It's been a few days since the Cross Bay Challenge and the experience seems even less real than it did at the time. I've never been in any other place like that bay. There were few landmarks aside from the other runners so it seemed that running took you nowhere.
The race was planned between Flookburgh and Hest Bank. The distance would have been 13 miles, more or less, but the River Kent rose after the start meaning the race had to be turned back to the starting point. Given the location the change is understandable – the organisers certainly weren't messing around. Everyone issued with wristbands and checked on and off the sands, and the list of runners was shared with the RNLI and coastguard. We were warned not to stray from the course because of quicksand.
The actual distance was 10.8 miles, which I ran in just over 100 minutes. The first five miles I was going faster than I've run before because of the wind behind me. I remember thinking how tough it would be if we ran against it. And, as we approached the river Kent the line of runners turned and we were led straight into the wind.

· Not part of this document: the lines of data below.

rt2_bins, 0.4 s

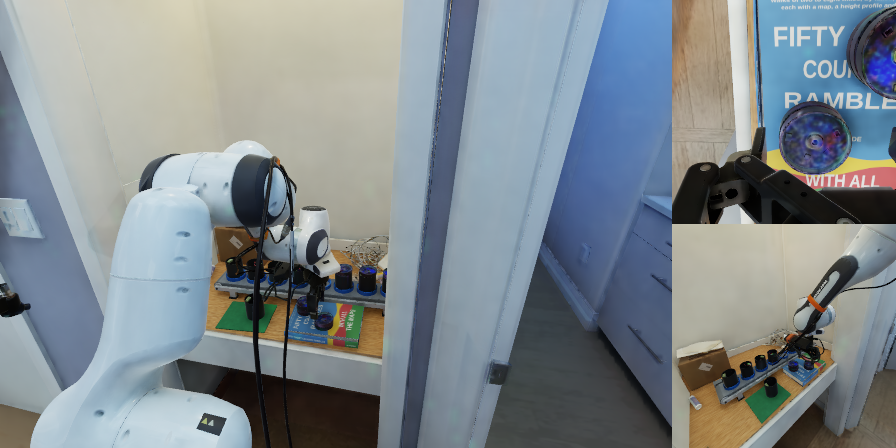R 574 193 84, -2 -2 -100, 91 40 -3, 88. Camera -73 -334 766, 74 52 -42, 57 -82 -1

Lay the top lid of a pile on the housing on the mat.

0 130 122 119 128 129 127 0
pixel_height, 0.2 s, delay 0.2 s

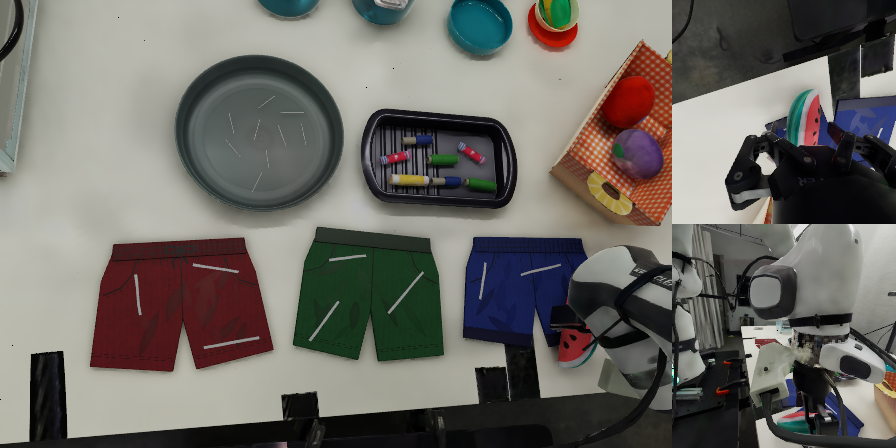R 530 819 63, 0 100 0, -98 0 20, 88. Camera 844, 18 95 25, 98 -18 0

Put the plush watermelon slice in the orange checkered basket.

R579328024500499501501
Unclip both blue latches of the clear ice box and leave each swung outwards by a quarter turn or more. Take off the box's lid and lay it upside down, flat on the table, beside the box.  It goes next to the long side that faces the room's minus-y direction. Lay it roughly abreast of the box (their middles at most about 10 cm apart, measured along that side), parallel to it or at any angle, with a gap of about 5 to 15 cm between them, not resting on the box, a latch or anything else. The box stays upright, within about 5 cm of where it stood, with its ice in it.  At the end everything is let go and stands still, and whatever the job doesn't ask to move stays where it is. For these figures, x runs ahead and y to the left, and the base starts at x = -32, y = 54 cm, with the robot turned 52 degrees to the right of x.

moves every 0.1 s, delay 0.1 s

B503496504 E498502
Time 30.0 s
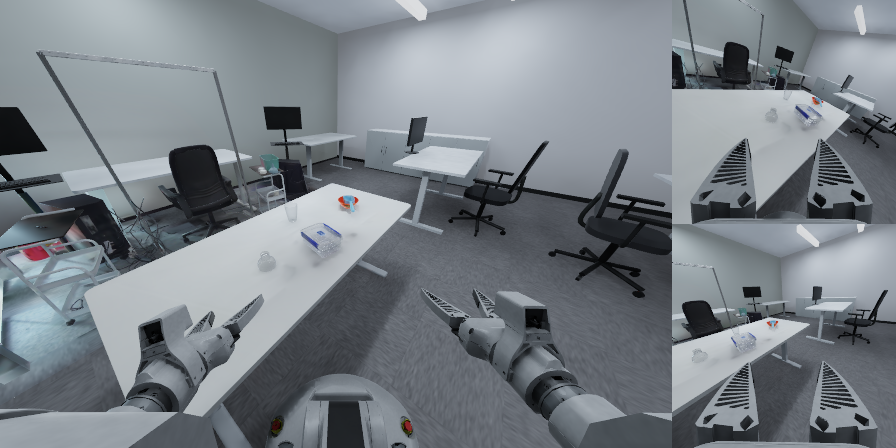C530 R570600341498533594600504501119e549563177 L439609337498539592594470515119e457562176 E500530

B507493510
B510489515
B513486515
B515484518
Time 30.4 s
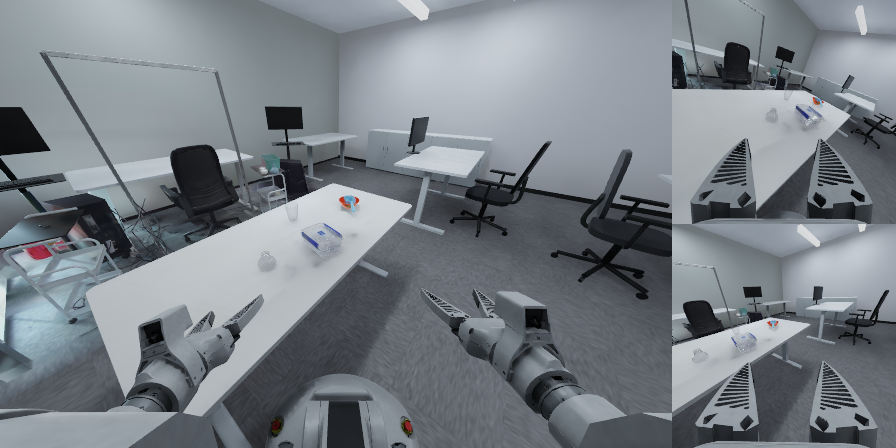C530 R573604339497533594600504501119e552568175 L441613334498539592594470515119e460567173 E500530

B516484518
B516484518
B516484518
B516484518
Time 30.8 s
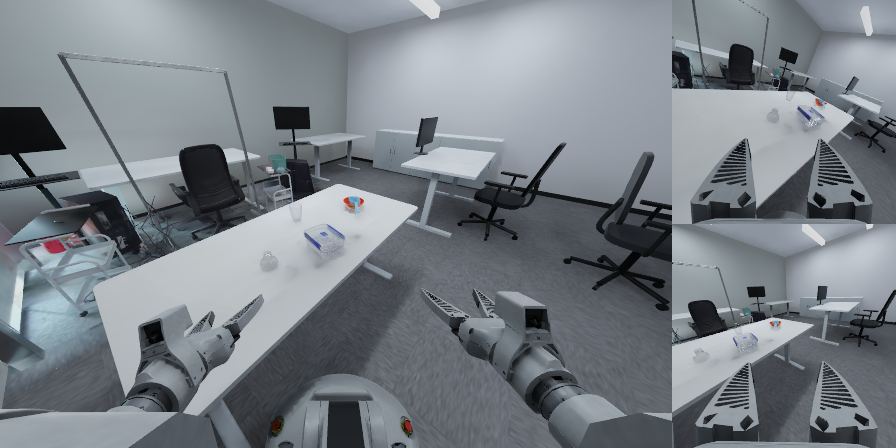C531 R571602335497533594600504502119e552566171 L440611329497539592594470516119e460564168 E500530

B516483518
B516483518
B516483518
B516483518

For the first half mile the wind was so strong it knocked me back to walking speed and I stopped running to conserve my energy. When it relented I started running again. I couldn't figure out what was happening since I had little idea of the geography. There should have been distance markers and water stops but after 4 miles these disappeared. It was just the sands and the runners.

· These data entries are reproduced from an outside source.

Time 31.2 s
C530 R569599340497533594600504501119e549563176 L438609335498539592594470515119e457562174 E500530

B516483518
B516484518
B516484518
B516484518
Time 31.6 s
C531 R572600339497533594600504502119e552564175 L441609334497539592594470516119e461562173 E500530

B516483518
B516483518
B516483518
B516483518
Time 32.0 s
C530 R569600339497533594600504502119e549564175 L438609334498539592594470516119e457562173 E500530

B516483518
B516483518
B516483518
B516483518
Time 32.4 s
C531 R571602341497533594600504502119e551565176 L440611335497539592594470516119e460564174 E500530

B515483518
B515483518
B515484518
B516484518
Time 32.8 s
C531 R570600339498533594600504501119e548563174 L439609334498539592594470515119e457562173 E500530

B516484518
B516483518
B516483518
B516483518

The bay was the most desolate place I've ever been and felt strangely spiritual. The wind gathered up wisps of sand, forcing me to keep my eyes on the floor for long periods. Running into the wind felt like a nightmare, that dream where you run and seem to be going nowhere. Every so often we'd reach water and I'd speed up to cross as quick as I could.
It was only when someone pointed out we were reaching the place we'd started that I knew for sure what had happened. Yes, it was obvious we were going the wrong way, but at the same time the wilderness was disorientating. I kept expecting to reach the Kent crossing and approach Morecambe.
My only criticism of the race was the mess left at the water stops. The instructions had said to drop the bottles near the stations, but they ended up littered for some distance. There must have been a better way to handle that. I also feel a little sorry for Mum and Dad,who spent several hours waiting at the finish line with little information on what was happening. They seemed to have enjoyed themselves anyway.